Broader lessons from 1718771

Watson Ladd

unread,

Jul 16, 2021, 12:21:49 AM7/16/21

to dev-secur...@mozilla.org

Dear all,

I'm writing because of
https://bugzilla.mozilla.org/show_bug.cgi?id=1718771. This bug is
interesting for the astonishing number of certificates revoked, the
difficulty in identifying them, the initially much larger impact,
later revised downward through more precise identification, and raises
the question of other CAs that may have similarly relied on cached DCV
information improperly.

It seems that Sectigo had a hard time answering the question "what
were all the certificates that had DCV done by this method more than X
days before issuance"? This seems like an issue with the degree of
required recordkeeping in the BRs: I would like to think that for
every issuance, there would be a perpetual record of the validation
method employed and when the validation was carried out, and that this
would be accurate enough to always determine the circumstances of
issuance.

Looking at the BRs it seems that the closest requirements are in
3.2.2.4, stating that "CAs SHALL maintain a record of which domain
validation method, including relevant BR version number, they used to
validate every domain." This seems like it should have made the task
of finding the certs easy, yet when the eventuality had to be dealt
with it seems to have required examining an operation database quite
closely to figure out what happened because the maintained records
weren't detailed enough.

More broadly I'd like to see CAs think about response to mississuance:
can you determine what was requested, what happened to it, and why it
was allowed through for any certificate, and if any problems were
identified all of the ones with the same problem, in minutes not days?
Perhaps more needs to be done to ensure this level of playback is
possible easily.

I'd like to thank Sectigo for a very thorough writeup of what happened
and why, and hope that it can make future issues easier to solve for
everyone.

Sincerely,
Watson Ladd

Matthias van de Meent

unread,

Jul 19, 2021, 9:28:08 AM7/19/21

to Watson Ladd, dev-secur...@mozilla.org

On Fri, 16 Jul 2021 at 06:21, Watson Ladd <watso...@gmail.com> wrote:
> It seems that Sectigo had a hard time answering the question "what
> were all the certificates that had DCV done by this method more than X
> days before issuance"? This seems like an issue with the degree of
> required recordkeeping in the BRs: I would like to think that for
> every issuance, there would be a perpetual record of the validation
> method employed and when the validation was carried out, and that this
> would be accurate enough to always determine the circumstances of
> issuance.
>
> Looking at the BRs it seems that the closest requirements are in
> 3.2.2.4, stating that "CAs SHALL maintain a record of which domain
> validation method, including relevant BR version number, they used to
> validate every domain." This seems like it should have made the task
> of finding the certs easy, yet when the eventuality had to be dealt
> with it seems to have required examining an operation database quite
> closely to figure out what happened because the maintained records
> weren't detailed enough.

You probably overlooked the BR section that covers audit logs and the
requirements for specific actions to be logged.
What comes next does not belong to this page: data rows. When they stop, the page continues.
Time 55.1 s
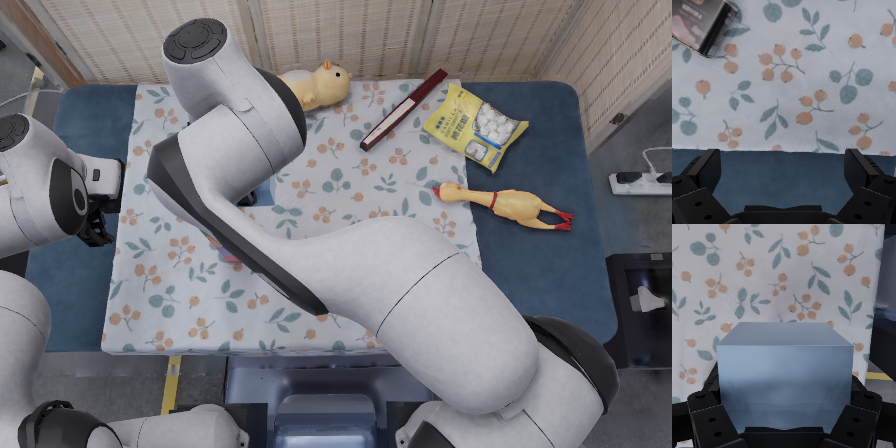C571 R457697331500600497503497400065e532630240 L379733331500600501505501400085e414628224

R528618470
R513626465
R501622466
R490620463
The audit logged
actions for subscriber certificates include "All verification
activities stipulated in these Requirements and the CA’s Certification
Practice Statement;" (BR s5.4.1 (2)(2)), which should cover the re-use
of validation information (if any) for that subscriber certificate.
These logs should then be retained for at least 2 years after either
the revocation or expiration of the subscriber certificate (BR s5.4.3
(2)).

If a CA can't find its re-use of validation information in their audit
logs (as described in BR s5.4), then I believe that BR s5.4 was not
correctly implemented by that CA.

Kind regards,

Matthias van de Meent.

Ryan Sleevi

unread,

Jul 19, 2021, 10:33:58 AM7/19/21

to Matthias van de Meent, Watson Ladd, dev-secur...@mozilla.org

On Mon, Jul 19, 2021 at 9:28 AM 'Matthias van de Meent' via dev-secur...@mozilla.org <dev-secur...@mozilla.org> wrote:

If a CA can't find its re-use of validation information in their audit
logs (as described in BR s5.4), then I believe that BR s5.4 was not
correctly implemented by that CA.

I wish it were that simple.

At least one major CA (representing a non-trivial amount of issuance) has stated that they maintain their audit logs as paper records. This is also why changes to validation methods/reuse have, in the past, faced stiff opposition - because some CAs are concerned with the cost and time simply to determine who would be affected.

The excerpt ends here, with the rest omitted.